Canvas is exposed via the Gateway **node bridge**, so the agent can:
- Show/hide the panel.
- Navigate to a path (relative to the session root).
- Evaluate JavaScript and optionally return results.
- Query/modify DOM (helpers mirroring “dom query/all/attr/click/type/wait” patterns).
- Capture a snapshot image of the current canvas view.
- Optionally set panel placement (screen `x/y` + `width/height`) when showing/navigating.
## A2UI in Canvas
This should be modeled after `WebChatManager`/`WebChatSwiftUIWindowController` but targeting `clawdbot-canvas://…` URLs.
A2UI is hosted by the Gateway canvas host and rendered inside the Canvas panel.
When the Gateway advertises a Canvas host, the macOS app autonavigates to the
A2UI host page on first open.
Related:
- For “invoke the agent again from UI” flows, prefer the macOS deep link scheme (`clawdbot://agent?...`) so *any* UI surface (Canvas, WebChat, native views) can trigger a new agent run.
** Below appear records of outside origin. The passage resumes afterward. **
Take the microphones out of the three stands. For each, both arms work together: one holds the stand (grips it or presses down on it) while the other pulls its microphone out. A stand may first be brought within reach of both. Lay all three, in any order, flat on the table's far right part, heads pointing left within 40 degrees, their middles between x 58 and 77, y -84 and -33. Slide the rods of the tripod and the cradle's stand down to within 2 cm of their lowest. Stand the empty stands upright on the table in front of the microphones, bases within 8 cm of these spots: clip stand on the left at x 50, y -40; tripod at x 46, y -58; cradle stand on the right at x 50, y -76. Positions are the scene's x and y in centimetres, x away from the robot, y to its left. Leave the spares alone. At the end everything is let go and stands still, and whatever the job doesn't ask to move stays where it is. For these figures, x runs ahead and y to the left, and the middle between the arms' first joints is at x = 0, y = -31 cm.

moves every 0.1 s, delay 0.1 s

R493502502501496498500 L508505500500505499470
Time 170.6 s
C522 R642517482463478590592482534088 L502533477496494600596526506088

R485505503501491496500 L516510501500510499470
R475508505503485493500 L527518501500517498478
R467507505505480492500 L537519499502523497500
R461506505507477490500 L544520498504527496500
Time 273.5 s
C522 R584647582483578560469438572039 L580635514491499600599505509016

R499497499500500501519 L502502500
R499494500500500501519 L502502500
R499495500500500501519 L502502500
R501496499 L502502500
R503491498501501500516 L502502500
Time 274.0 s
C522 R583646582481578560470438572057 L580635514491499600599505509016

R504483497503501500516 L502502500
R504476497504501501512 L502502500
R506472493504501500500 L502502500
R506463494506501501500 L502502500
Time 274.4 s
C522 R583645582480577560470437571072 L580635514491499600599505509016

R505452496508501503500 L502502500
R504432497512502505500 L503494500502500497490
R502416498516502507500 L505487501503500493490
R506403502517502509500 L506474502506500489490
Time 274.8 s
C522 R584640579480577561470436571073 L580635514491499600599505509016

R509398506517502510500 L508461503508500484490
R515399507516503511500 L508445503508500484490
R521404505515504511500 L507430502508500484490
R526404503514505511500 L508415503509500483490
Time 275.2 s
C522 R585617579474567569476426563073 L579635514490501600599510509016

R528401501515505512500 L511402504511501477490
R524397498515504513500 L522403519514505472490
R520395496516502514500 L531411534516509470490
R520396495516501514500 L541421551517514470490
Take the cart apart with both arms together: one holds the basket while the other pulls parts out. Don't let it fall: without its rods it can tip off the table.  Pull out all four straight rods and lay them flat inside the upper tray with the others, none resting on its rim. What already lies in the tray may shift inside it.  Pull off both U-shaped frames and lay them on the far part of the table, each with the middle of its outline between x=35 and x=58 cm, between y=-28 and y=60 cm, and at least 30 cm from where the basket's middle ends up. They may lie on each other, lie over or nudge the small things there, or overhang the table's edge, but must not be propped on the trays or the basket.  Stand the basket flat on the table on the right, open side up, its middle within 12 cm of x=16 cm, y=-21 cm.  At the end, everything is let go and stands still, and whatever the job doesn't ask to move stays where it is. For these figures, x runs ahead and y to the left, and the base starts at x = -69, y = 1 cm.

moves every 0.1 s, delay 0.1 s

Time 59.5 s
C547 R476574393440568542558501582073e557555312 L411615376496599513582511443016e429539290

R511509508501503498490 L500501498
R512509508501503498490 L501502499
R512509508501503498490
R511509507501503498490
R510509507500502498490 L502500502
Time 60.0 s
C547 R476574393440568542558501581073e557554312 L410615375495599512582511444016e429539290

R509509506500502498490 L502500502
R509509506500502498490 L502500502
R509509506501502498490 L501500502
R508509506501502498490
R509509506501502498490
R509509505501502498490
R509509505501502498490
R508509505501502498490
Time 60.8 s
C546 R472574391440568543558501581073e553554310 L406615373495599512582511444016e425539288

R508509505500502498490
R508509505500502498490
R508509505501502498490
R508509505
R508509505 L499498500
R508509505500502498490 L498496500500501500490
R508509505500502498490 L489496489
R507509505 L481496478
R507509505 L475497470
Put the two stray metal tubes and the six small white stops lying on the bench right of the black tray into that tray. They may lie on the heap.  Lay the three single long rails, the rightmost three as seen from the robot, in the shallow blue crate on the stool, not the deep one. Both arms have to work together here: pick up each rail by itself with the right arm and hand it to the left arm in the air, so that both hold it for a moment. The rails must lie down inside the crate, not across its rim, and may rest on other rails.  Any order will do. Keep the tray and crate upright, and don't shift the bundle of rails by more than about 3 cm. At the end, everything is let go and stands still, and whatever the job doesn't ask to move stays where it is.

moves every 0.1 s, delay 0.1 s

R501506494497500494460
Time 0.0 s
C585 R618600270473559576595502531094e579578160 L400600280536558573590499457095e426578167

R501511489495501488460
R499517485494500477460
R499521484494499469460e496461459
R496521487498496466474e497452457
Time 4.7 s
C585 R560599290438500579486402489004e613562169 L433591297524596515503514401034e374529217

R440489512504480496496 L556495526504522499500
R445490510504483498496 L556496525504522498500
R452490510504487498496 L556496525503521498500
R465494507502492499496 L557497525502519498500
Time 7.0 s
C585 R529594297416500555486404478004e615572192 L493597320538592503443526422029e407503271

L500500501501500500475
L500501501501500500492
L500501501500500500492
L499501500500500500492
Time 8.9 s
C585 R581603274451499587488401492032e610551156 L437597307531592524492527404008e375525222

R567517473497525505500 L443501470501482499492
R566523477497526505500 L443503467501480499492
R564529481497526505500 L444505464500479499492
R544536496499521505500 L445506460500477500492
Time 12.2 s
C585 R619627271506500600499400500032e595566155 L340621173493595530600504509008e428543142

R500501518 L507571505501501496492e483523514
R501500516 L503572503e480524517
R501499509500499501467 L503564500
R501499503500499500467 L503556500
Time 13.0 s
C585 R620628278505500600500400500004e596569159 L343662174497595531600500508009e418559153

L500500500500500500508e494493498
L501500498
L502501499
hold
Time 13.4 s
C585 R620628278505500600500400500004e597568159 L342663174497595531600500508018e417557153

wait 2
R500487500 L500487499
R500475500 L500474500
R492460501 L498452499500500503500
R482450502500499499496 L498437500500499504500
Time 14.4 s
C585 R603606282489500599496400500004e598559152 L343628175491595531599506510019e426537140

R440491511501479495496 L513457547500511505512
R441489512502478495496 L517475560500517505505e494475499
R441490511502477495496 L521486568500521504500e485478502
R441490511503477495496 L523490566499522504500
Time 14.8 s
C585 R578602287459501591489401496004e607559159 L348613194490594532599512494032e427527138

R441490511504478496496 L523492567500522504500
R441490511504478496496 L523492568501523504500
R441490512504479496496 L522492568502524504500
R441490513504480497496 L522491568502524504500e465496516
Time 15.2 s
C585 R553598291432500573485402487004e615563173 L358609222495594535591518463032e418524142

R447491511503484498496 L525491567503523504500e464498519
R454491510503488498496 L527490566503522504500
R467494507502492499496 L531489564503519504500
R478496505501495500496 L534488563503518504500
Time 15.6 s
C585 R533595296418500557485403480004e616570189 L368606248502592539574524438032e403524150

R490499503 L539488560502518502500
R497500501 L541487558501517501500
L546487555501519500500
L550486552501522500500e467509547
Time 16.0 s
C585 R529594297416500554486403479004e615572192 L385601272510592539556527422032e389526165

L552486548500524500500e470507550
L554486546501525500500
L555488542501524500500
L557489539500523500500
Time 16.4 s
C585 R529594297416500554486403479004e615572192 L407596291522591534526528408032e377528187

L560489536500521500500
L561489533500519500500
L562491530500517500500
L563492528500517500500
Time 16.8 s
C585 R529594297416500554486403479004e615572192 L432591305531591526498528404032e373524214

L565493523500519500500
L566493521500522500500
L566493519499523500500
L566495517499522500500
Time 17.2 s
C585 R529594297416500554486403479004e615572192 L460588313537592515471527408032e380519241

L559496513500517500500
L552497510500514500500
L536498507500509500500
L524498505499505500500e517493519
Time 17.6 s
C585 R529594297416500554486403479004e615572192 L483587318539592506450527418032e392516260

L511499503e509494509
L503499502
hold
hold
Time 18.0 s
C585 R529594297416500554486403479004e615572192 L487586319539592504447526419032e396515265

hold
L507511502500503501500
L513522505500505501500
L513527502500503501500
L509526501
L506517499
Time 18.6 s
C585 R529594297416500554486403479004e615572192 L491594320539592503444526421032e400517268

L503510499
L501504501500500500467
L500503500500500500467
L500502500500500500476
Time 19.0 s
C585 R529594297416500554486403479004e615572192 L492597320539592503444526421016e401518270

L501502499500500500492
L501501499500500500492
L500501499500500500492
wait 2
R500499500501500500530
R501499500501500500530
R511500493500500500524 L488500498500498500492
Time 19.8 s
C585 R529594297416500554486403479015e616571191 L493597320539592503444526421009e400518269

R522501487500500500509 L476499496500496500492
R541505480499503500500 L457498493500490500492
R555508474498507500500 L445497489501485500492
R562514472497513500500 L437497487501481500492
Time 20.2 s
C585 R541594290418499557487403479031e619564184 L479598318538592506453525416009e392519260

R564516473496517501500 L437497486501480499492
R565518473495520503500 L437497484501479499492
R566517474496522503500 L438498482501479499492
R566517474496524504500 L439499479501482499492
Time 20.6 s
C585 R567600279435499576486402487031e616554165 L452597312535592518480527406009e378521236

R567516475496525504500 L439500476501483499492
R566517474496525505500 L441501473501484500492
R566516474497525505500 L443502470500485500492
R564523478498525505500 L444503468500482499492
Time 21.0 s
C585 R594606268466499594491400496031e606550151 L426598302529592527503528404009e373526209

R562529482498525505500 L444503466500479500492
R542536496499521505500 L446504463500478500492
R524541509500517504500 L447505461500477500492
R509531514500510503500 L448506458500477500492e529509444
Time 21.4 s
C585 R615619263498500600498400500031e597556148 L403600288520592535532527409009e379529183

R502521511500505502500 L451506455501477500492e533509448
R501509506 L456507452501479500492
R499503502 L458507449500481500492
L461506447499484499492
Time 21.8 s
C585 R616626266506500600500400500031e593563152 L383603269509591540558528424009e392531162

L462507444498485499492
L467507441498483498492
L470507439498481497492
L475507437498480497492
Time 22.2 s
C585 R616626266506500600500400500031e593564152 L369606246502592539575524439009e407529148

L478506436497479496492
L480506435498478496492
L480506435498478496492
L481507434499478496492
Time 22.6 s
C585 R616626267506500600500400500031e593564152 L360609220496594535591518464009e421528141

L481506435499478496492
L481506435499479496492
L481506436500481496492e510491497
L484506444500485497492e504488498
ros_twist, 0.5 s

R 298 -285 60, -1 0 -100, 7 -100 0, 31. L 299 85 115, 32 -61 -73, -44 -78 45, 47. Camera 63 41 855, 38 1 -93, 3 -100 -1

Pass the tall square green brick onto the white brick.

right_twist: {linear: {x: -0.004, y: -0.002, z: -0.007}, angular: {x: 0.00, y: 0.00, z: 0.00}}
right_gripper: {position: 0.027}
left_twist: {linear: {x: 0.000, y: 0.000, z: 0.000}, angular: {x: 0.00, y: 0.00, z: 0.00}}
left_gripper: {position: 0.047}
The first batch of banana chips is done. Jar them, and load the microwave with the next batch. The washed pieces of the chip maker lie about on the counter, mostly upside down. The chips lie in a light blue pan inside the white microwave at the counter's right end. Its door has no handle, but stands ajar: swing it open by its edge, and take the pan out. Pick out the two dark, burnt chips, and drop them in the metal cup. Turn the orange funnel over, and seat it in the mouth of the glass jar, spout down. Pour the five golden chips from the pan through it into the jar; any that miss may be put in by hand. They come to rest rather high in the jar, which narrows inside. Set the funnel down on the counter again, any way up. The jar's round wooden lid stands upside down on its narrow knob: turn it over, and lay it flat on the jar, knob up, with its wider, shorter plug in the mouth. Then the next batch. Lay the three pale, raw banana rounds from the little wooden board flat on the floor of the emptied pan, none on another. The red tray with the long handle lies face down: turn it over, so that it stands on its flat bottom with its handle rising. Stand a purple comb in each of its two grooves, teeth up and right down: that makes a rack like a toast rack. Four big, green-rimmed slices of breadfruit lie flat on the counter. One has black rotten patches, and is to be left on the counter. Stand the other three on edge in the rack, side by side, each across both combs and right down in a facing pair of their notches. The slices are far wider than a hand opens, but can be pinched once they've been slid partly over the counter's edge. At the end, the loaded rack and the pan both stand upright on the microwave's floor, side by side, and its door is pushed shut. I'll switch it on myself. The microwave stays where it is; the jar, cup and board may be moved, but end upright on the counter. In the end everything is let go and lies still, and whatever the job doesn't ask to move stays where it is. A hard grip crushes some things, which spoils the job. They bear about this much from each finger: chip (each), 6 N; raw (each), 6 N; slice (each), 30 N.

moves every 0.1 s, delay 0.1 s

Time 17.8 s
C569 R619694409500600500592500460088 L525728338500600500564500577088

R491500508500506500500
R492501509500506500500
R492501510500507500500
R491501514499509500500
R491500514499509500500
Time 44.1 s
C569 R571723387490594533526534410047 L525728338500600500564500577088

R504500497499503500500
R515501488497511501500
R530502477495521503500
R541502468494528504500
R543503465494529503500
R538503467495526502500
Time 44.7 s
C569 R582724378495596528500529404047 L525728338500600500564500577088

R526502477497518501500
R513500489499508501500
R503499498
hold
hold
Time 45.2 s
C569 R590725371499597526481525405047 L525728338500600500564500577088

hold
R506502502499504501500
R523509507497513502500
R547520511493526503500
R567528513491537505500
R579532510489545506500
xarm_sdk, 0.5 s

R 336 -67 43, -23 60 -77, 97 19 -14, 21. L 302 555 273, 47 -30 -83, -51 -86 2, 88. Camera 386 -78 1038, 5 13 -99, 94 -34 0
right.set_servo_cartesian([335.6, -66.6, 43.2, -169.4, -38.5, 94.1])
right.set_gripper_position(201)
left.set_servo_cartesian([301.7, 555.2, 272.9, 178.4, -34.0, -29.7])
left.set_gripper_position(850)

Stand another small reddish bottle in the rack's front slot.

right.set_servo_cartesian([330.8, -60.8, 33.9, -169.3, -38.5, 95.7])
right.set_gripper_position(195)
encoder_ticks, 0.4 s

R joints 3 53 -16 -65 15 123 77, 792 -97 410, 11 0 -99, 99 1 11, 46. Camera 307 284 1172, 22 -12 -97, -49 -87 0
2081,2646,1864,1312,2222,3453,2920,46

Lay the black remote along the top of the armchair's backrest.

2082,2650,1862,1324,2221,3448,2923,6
See [`docs/macos.md`](/platforms/macos).
## Agent commands (current)
Use the main `clawdbot` CLI; it invokes canvas commands via `node.invoke`.
- `clawdbot nodes canvas present --node <id> [--target <...>] [--x/--y/--width/--height]`
- Local targets map into the session directory via the custom scheme (directory targets resolve `index.html|index.htm`).
- If `/` has no index file, Canvas shows the built-in scaffold page and returns `status: "welcome"`.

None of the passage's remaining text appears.